How Much Land Do You Have?

by Robert Flanders


All Ozarkers are farmers at heart. A student in an Ozarks history class once told me she had learned the secret of her father's obsession with his lawn. He was a life-long railroad employee, now a town dweller, but one possessing an Ozarker' s rural roots. His yard, she discovered, was the only "farm" left to him. Every blade of grass was a part of his "crop."

What is an Ozarks farmer? I remember hearing a lady who was a native to one of those fertile Missouri River counties (where every year great quantities of corn and beans and peas and hay are grown) deny that farming even existed in the Ozarks. In her own genteel way she seemed to be saying, whatever the hillbillies do down there among the rocks, it doesn't include farming!

To her, farms meant row crops. Of that kind of farm, we have few indeed. Ozarks farmers are, and always have been, stockmen, gardeners, and gatherers. They pasture animals--from sheep and goats to hogs and beef cattle; they garden--including orchards, and once upon a time, tobacco; and they gather--from deer, turkey, and fish to nuts, berries, and greens. ("Poke salad" is still canned commercially in Blytheville, Arkansas.) Ozarkers do not boast of their so-many-hundred-bushels of corn per acre, or their tons of soybeans shipped. They do talk about their tomatoes and cabbages, their steers and chickens, their horses and mules. They remark of the gooseberries and blackberries coming on.

The Ozarks has always been a rural region. It still is. But unlike the great commercial agriculture regions on our borders and flanks, our rural economy has been divided: lead, zinc, and iron mining; timbering, including charcoal burning; market hunting; and our peculiar forms of agriculture. For the last century, add tourism.

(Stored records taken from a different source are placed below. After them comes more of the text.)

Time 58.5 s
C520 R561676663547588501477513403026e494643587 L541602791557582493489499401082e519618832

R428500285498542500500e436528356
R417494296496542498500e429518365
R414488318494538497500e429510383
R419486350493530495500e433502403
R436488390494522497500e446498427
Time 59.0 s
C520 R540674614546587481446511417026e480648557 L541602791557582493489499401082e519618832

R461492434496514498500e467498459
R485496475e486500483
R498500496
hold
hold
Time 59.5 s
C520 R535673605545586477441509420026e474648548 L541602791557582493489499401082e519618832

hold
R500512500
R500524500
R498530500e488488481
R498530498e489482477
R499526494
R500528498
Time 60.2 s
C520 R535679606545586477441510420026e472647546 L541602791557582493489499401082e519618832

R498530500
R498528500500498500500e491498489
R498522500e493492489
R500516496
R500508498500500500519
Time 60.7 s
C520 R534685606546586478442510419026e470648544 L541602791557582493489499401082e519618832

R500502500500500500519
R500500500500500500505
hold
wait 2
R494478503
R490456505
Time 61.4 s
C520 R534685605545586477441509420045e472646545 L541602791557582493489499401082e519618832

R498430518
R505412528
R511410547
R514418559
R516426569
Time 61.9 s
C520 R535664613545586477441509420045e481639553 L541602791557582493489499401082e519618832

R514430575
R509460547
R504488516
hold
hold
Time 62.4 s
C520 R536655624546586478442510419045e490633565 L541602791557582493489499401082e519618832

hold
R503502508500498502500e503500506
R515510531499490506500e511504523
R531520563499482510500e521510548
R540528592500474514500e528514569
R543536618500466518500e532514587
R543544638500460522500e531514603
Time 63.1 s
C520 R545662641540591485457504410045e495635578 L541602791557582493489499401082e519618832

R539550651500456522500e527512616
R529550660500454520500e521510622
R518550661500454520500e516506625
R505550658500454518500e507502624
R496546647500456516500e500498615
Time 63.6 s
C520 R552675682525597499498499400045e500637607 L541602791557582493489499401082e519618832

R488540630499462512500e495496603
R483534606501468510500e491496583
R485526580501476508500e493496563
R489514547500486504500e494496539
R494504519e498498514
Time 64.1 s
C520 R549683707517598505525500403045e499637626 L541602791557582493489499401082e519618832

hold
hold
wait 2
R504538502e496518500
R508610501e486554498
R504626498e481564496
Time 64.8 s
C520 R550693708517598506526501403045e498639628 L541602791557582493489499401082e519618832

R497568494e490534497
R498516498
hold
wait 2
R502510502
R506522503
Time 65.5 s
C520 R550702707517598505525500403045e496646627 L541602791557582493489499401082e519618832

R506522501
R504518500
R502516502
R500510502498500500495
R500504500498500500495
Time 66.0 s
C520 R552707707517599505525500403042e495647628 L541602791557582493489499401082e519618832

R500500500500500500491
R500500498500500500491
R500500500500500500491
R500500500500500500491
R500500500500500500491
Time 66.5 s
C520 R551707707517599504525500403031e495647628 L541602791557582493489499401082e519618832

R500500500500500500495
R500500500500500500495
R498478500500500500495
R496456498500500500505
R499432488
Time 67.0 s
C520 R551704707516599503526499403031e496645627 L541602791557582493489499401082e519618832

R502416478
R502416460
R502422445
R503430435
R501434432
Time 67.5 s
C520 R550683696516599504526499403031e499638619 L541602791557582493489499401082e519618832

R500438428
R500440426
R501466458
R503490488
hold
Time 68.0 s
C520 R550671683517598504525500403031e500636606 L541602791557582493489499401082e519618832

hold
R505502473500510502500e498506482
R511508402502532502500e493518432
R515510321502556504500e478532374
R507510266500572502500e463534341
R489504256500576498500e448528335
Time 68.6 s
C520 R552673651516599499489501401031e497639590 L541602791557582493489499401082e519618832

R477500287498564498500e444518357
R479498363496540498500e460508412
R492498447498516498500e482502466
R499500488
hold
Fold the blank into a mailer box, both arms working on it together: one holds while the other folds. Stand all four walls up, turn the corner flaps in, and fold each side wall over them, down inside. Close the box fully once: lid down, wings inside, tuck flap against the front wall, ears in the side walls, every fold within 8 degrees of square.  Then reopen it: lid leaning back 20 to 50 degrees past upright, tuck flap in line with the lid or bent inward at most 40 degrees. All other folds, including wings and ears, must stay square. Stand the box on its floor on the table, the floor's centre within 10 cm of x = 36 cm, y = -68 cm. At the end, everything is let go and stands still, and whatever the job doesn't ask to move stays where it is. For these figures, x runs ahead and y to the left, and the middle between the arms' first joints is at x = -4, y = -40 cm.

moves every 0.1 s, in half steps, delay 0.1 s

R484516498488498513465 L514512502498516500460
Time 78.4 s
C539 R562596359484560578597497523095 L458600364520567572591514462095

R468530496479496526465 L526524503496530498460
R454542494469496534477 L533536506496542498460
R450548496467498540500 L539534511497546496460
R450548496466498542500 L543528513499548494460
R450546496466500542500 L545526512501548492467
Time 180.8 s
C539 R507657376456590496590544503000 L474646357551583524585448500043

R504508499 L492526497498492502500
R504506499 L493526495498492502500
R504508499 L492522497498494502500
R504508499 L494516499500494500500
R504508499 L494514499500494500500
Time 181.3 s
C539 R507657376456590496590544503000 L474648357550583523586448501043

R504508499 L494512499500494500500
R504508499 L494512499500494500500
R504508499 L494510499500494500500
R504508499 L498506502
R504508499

Add also transport, including stock-driving, wagon freighting, railroading, and truck driving. Ozarkers have worked easily in any combination of these enterprises. Some, probably, have worked at most of them during a lifetime. But any combination surely included some aspect of farming.

When my wife and I bought a place "out in the country" to build upon in the 1970s, we chose it for its trees, its slope, its quietude, and its orientation to the sun. None of which much interested our Ozarks acquaintances. Their question was, "How much land do you have?"